As you noted, the primary difference between Smith (improved) and algebraic (basic) is that the Smith algorithm reduces the likelihood of overflow with intermediate results. There are still cases where the Smith algorithm produces incorrect results. The “promoted” implementation attempts to perform intermediate calculations at the next higher precision available (assuming you know what types the target supports). This can be faster than the Smith algorithm and handles the corner cases that Smith doesn’t.
I’m sure you saw all this in the clang link, but having been involved in the clang implementation, I wanted to mention it in this thread and offer to discuss those motivations further. I can’t speak to why complex.div was implemented as it has been, but I like the idea of adding an attribute to make the various options available.
If I remember correctly, the CX_None option was related to the clang command-line handling and merely offered a distinction between default behavior and explicitly chosen behavior.
Not all frameworks and domains are equally concerned with numerics and the recent change in the lowering of complex division was motivated by need in an GPU & ML focussed framework (and did result in breaking tests). So enabling different options for different environments makes sense to me.
Is this an actual attribute on a per op basis? Or option to conversion pass? Or could be both too, one could have on per op with fullback to pass line set default.
I was wondering as I would have expected it to be rather consistent for all the ops in a pipeline (e.g., for a given domain, the tool used would fix it rather than each op having an option). The benefit of having it as pass option (or at least starting with it) would be that it would be easy to add with default matching existing without any users being affected (opt in). While an attribute per op could affect many patterns.
Or dealers choice. I think it’s useful to differentiate as clang does to and I can see it useful for cases where (say) one has backends and targets with different capabilities that if the user hasn’t set one, the backend pipeline will choose. And one could even randomly choose between any of the others if unset (as this is meant to indicate “I don’t care”). For the first id probably do exactly what you suggest but may just not document it as being fixed.

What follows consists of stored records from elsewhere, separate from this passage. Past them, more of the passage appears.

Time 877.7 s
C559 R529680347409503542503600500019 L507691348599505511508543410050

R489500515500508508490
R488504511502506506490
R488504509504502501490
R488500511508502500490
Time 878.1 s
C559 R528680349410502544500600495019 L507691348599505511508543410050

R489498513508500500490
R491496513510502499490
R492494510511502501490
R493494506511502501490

I’m not sure what full represents. The others define behavior of intermediate value computations. But would seem that one would have option to match to runtime with different accumulate behavior independently of this. So seems to be “don’t expand I’ll match later”, so as pass option it would be “don’t add the pattern to rewrite set”. If this is intent though, one could also match to a runtime call before this pass.

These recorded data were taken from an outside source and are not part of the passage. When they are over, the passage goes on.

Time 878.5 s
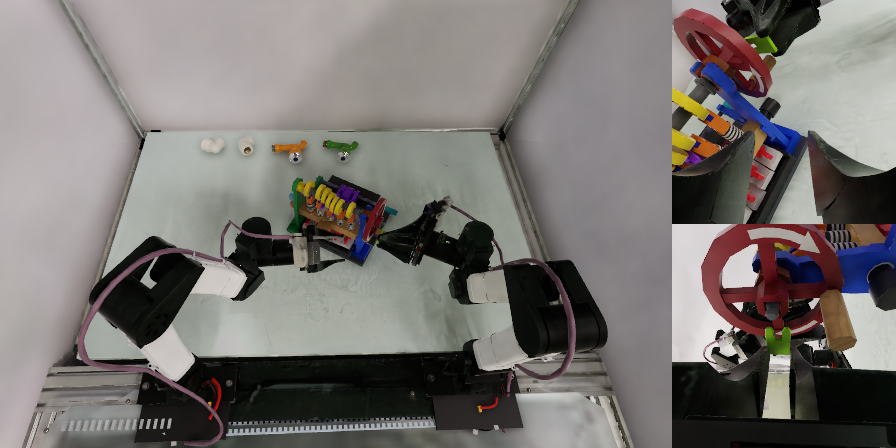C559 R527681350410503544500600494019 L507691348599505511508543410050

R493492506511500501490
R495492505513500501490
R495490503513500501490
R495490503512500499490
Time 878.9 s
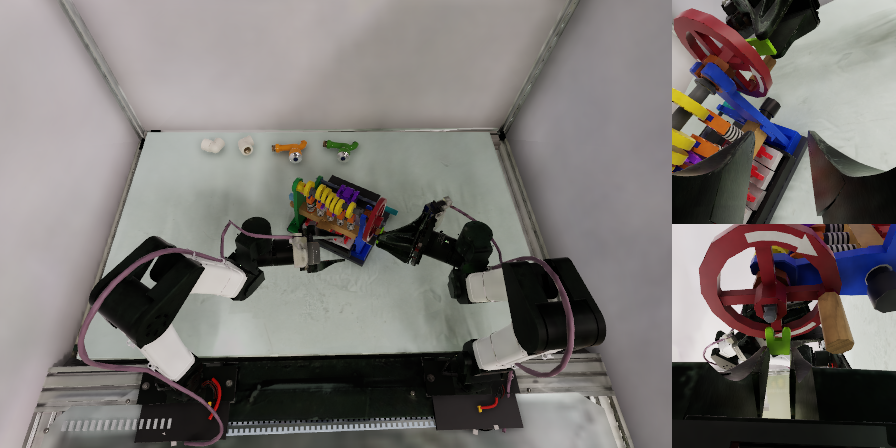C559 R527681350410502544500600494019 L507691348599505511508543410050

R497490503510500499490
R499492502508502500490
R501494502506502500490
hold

I planned to add the attribute per operation. I considered this because, similar to the C99 CX_LIMITED_RANGE pragma, there’s a possibility of specifying the intermediate calculation method for each operation. However, neither gcc nor clang implement operation-level control of intermediate calculations via pragmas; instead, it’s controlled at the translation unit level. If that implementation is acceptable, it would be better to allow setting the intermediate calculation method per translation unit by passing options to conversion pass.

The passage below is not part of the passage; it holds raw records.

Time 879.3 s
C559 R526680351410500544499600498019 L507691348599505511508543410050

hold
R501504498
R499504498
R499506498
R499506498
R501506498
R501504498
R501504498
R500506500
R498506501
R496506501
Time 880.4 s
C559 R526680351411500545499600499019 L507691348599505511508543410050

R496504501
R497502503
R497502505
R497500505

Thank you for the explanation. Regarding complex number division, it seems there’s no process to replace complex.div with a runtime call (it should probably be in LLVMToLibm). For now, instead of adding the CX_Full attribute value, would it be better to implement only CX_None (Smith algorithm) and CX_Basic (algebraic algorithm), and switch between them per operation or per translation unit?
I think so yes. I was leaving space for others to chime in. But IMHO this implements what is done/is needed today, would be used by different groups immediately and I don’t see it restricting space later on (and can easily be extended). So I think it’s plain goodness based on known needs/uses.
Thank you for your reply! Since it seems fine to not implement CX_Full this time, I’ll skip it.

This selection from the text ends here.